GauntletWizard 841 days ago

I worked on Scuba, inside and outside of Meta (Interana), and yeah - It was expensive AF. I recommend focusing on metrics first. Use analytics logging sparingly, and understand the statistics of how metrics work, because without understanding those statistics you'll misread your events anyway.

This is not to say that wide events aren't worth it - For many things, something like Scuba or Bigquery are invaluable. There's ways to optimize. But we're talking about "One of AWS's largest machines" vs "A couple cores", and I suggest learning Prometheus first.

Xcelerate 841 days ago

> understand the statistics of how metrics work

Haha, since you worked on Scuba I’ll mention IMO this point was by far the biggest flaw of ODS. No one ever performed the metric rollups correctly. Average of averages? And at what granularity? ODS downsampled the older time series data but now perhaps you’re taking a percentile over a “max of maxes”. Except it only sometimes used that method of downsampling automatically.

And I seem to recall the labels “daily”, “weekly”, and “monthly” not being intuitive either, and two of them meant the same thing... that was quite a mess to work with.

A lot of the autoscaling systems were wonky because the ODS metrics they were based upon didn’t represent what people thought they did.

isburmistrov 841 days ago

Never in the world I would have expected my post to cause the discussion about ODS flaws :D

mlhpdx 841 days ago

I don’t know that’s true. My last two very-not-meta-sized companies have both had systems that were very cost effective and essentially what the article describes. It’s not the simplest thing to put in place, but far from unapproachable.

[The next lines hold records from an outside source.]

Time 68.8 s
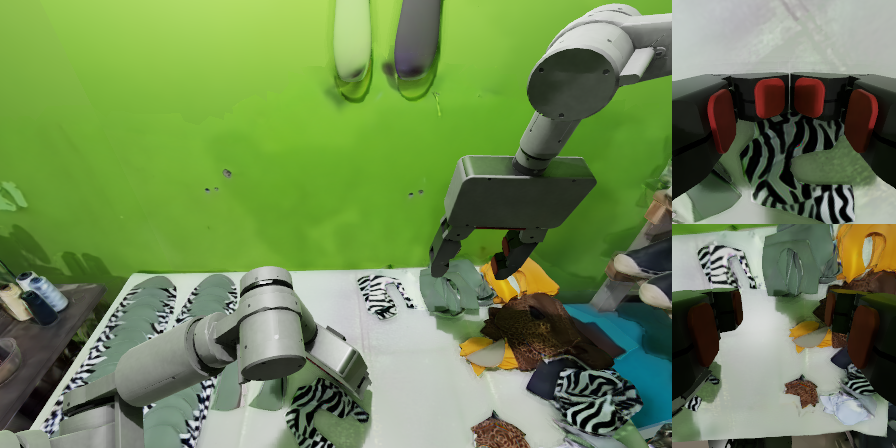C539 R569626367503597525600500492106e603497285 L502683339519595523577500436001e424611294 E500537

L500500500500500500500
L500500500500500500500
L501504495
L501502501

I think on if the big hills is moving to a culture that values observability (or whatever you choose to call it, I prefer forensic debugging). It’s another thing to understand and worry about and it helps tremendously if there are good, highly visible examples of it.

Edit: Typo.

gtirloni 841 days ago

Could you share some specifics of how it could be approached?

hosh 841 days ago

I don't know what that commentor has in mind. My own experience building this up is to start with usable information and not try to instrument everything at once. Those are usually:

- some way to get to errors when they happen

- zeroing in on the key performance indicators for your application, and relating them to infra metrics, particularly resources (because cpu, mem, storage, and bandwidth costs money).

Unless you have both domain and infra knowledge, it will be hard to know ahead of time.

For a stateless web app backed by a db, you're typically starting with:

- request metrics (req/s, latency)

- authenticated user activity

- db metrics (such as what you'd get with pganalyze)

It's when there are resource pressure that things get interesting. Here, you have product-fit, you have user traction and growth, but now your app is falling down because it is popular.

It is tempting to just crank things up horizontally and say, you're trying to land-grab users ... but your team will never develop the discipline to develop scalable and reliable software. It's here that you start adding instrumentation to find bottlenecks -- whether that is instrumenting spans, adding metrics, optimizing queries, etc. You also need to craft the dashboard to give actionable intelligence. Here's where Datadog's notebook feature is great -- you explore (and collaborate) with the notebook until you can find the bottleneck, and then export the useful metrics into a dashboard. Then you set up the monitoring, because you have found the key performance indicators.

It's this active search to understand what is going on in _both_ app and infra that shows you the limits of the current architectural designs, guide what you need to do, and validate the architectural and engineering decisions for the future. This active search may involve tools beyond OpenTelemetry or Datadog or Honeycomb -- maybe you have to attach a REPL, or go poking around a memory profiler.

What you _don't_ do is blindly adding these things because having the capability somehow makes things better. Rather, you incrementally improve your capability in order to solve your present scalability and reliability problems with your app and its infra.

staticautomatic 840 days ago

Maybe this is a dumb question but why wouldn’t it be cost effective to pre-aggregate counts occasionally and sample on the fly?